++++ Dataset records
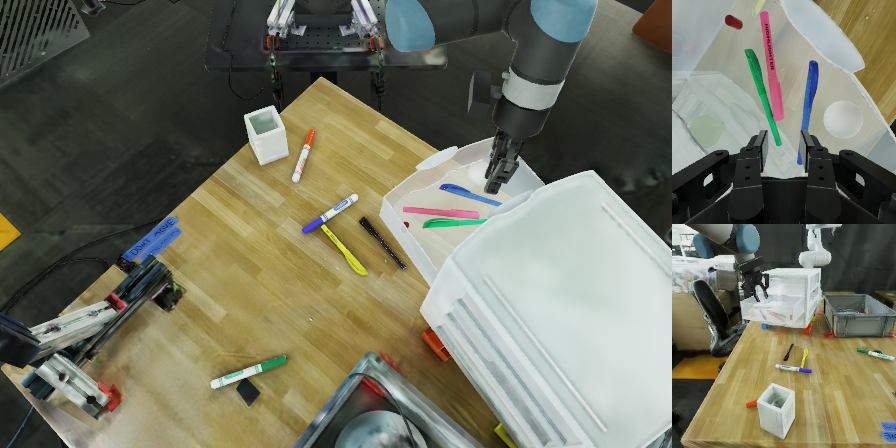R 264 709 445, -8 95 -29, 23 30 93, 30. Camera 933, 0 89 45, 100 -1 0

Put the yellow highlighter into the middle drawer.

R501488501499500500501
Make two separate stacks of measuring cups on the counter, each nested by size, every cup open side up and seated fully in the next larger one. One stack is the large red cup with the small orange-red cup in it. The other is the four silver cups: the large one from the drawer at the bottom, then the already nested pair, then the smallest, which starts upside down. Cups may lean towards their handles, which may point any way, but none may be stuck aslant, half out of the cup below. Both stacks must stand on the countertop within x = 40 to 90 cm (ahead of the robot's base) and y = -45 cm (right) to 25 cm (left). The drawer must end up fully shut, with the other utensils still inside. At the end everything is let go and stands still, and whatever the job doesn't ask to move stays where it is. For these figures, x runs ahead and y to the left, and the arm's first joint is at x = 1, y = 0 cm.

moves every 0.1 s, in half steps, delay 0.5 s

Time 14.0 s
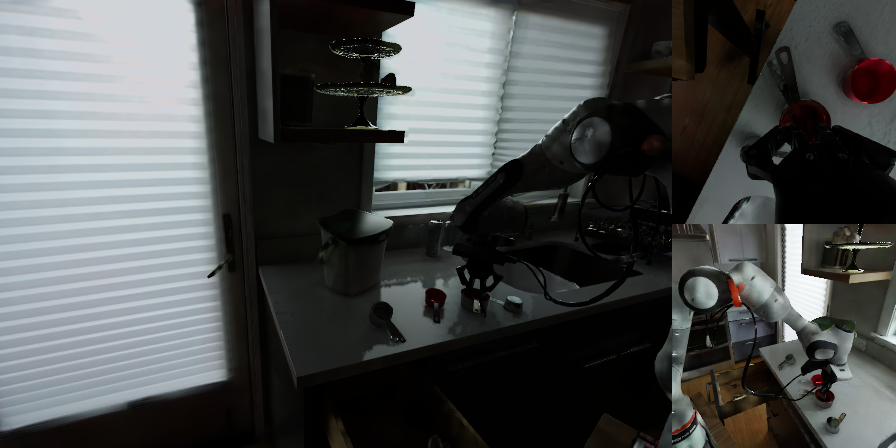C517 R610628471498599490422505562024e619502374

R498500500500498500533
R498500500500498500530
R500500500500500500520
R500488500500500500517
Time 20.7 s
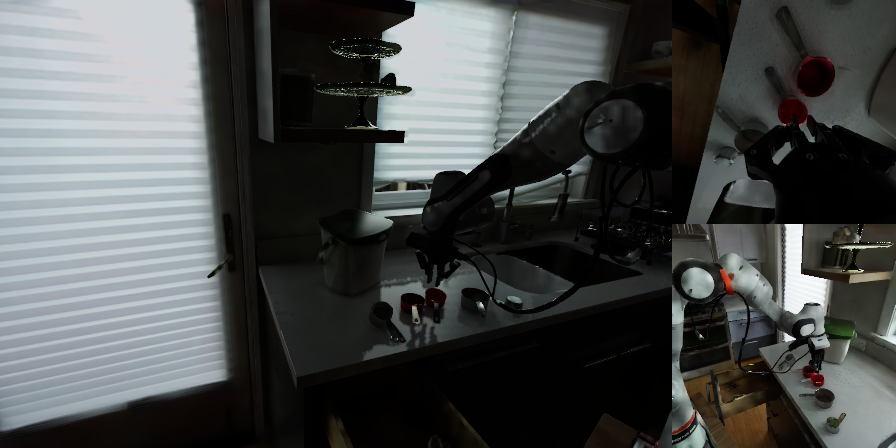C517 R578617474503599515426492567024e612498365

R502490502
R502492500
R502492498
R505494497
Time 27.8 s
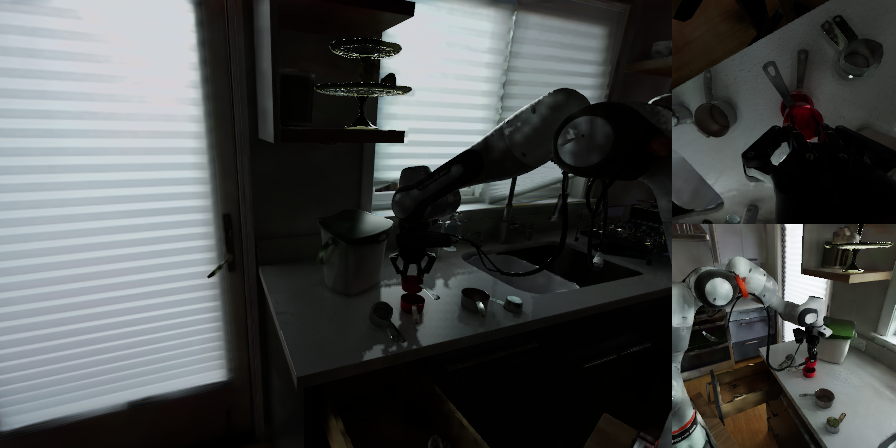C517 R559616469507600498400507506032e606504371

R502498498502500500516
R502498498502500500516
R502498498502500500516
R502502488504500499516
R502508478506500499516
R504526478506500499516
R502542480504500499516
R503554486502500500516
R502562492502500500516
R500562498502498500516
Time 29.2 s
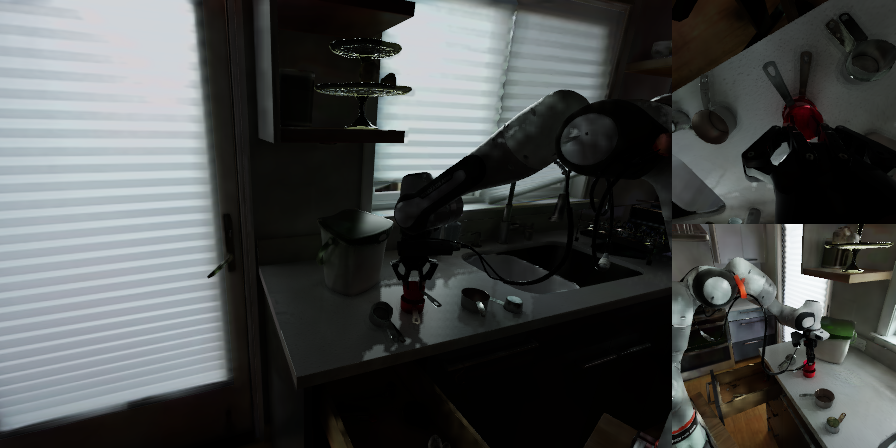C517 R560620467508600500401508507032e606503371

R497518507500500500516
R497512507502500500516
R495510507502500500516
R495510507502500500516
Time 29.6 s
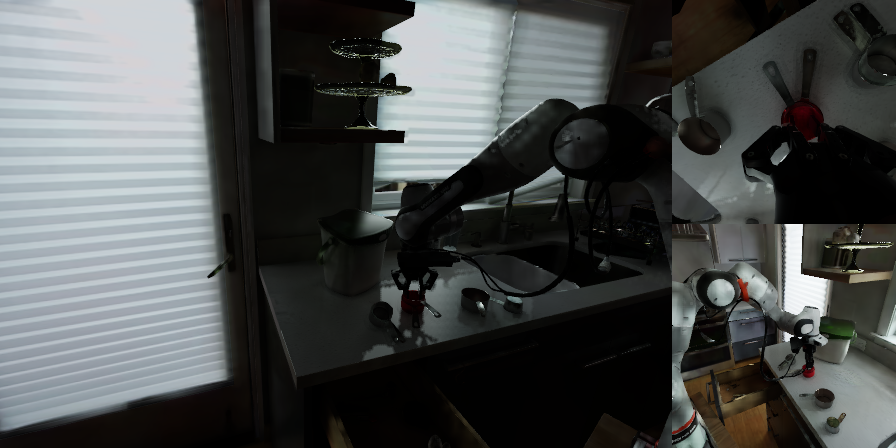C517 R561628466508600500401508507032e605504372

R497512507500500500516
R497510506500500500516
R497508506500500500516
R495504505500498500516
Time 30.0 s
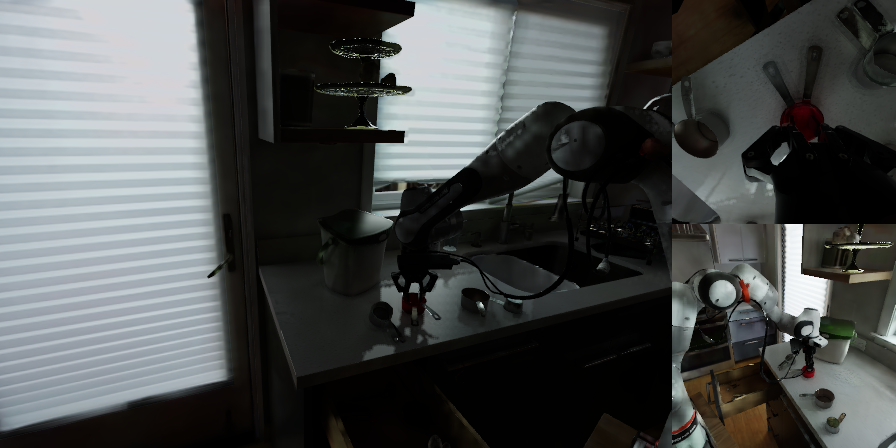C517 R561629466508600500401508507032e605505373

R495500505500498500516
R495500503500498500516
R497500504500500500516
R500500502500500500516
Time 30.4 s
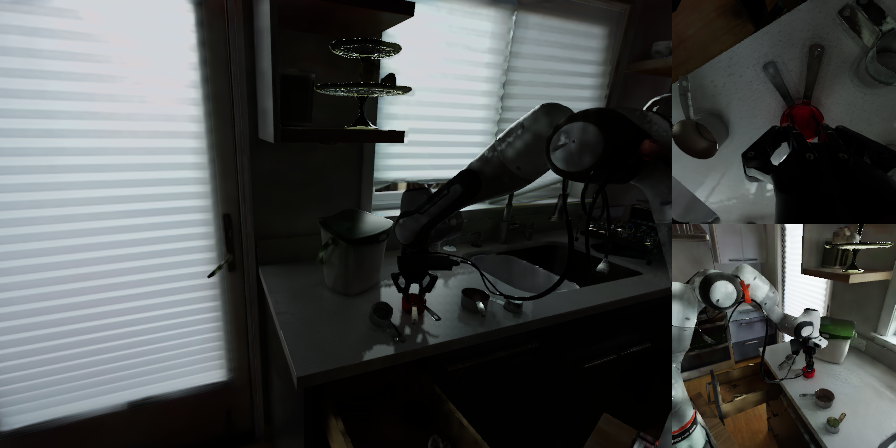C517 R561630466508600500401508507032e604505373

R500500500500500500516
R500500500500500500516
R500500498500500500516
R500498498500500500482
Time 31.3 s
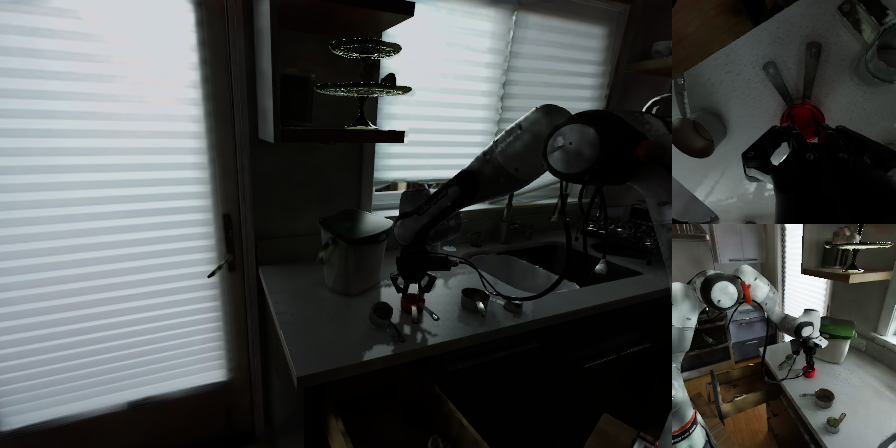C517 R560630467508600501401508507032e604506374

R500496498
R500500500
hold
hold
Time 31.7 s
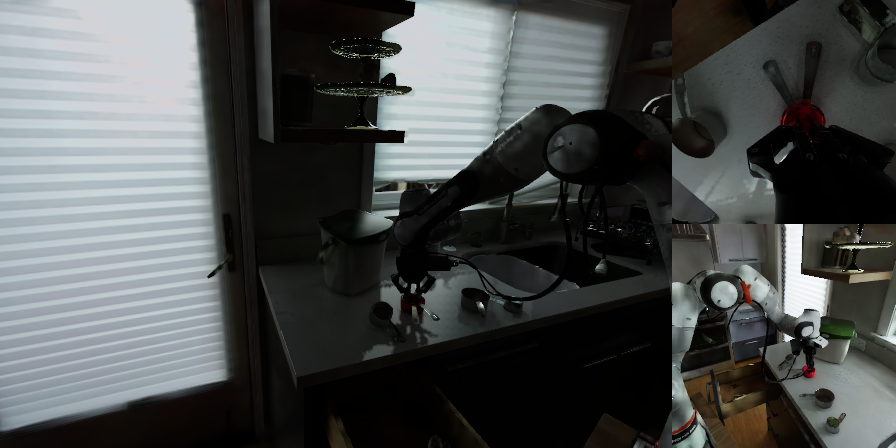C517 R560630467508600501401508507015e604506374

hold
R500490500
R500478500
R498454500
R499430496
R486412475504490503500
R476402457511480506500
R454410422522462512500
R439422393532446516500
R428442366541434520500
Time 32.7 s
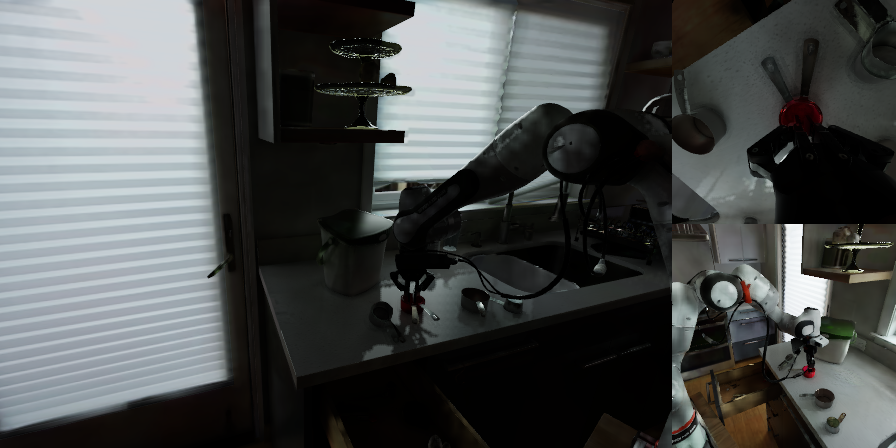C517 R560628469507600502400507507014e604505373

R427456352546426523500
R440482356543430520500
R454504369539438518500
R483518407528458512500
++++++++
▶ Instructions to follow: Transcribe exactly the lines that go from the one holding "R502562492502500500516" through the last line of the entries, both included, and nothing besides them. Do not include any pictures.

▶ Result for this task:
R502562492502500500516
R500562498502498500516
Time 29.2 s
C517 R560620467508600500401508507032e606503371

R497518507500500500516
R497512507502500500516
R495510507502500500516
R495510507502500500516
Time 29.6 s
C517 R561628466508600500401508507032e605504372

R497512507500500500516
R497510506500500500516
R497508506500500500516
R495504505500498500516
Time 30.0 s
C517 R561629466508600500401508507032e605505373

R495500505500498500516
R495500503500498500516
R497500504500500500516
R500500502500500500516
Time 30.4 s
C517 R561630466508600500401508507032e604505373

R500500500500500500516
R500500500500500500516
R500500498500500500516
R500498498500500500482
Time 31.3 s
C517 R560630467508600501401508507032e604506374

R500496498
R500500500
hold
hold
Time 31.7 s
C517 R560630467508600501401508507015e604506374

hold
R500490500
R500478500
R498454500
R499430496
R486412475504490503500
R476402457511480506500
R454410422522462512500
R439422393532446516500
R428442366541434520500
Time 32.7 s
C517 R560628469507600502400507507014e604505373

R427456352546426523500
R440482356543430520500
R454504369539438518500
R483518407528458512500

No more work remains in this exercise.